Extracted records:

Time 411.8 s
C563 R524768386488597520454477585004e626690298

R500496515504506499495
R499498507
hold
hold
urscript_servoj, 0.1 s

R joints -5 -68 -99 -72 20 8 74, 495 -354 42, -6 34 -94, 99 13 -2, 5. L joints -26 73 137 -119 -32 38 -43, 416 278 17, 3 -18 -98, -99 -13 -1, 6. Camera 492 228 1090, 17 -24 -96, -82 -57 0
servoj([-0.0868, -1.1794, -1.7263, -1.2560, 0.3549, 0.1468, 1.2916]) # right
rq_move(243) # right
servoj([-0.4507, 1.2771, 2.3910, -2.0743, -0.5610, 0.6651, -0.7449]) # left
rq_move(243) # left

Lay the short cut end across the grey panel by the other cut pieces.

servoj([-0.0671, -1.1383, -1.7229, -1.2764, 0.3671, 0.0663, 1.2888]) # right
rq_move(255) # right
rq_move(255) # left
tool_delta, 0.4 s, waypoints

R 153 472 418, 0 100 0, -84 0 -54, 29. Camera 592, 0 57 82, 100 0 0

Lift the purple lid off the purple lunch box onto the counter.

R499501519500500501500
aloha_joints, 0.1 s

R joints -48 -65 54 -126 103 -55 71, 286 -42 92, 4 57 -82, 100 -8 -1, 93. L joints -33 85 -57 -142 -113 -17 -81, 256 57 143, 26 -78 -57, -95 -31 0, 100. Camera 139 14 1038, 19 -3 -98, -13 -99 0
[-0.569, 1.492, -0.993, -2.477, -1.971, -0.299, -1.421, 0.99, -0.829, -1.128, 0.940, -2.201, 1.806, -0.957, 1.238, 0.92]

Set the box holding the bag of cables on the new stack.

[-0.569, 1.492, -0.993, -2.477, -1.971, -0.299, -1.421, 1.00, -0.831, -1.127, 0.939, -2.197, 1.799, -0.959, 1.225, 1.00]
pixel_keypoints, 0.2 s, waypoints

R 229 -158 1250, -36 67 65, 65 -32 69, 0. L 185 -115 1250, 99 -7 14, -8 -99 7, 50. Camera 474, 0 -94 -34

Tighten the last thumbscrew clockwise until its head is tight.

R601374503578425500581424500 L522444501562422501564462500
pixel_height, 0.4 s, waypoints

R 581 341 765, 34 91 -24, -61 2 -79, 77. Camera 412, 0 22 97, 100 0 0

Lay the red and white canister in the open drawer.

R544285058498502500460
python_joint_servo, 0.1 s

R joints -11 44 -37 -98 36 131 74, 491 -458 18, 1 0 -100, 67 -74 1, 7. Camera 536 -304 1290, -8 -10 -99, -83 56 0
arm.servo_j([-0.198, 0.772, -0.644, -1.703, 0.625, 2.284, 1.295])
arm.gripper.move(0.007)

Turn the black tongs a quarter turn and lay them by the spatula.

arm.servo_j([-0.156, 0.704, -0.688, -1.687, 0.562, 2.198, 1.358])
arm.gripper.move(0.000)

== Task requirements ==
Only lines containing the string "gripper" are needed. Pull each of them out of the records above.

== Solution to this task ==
arm.gripper.move(0.007)
arm.gripper.move(0.000)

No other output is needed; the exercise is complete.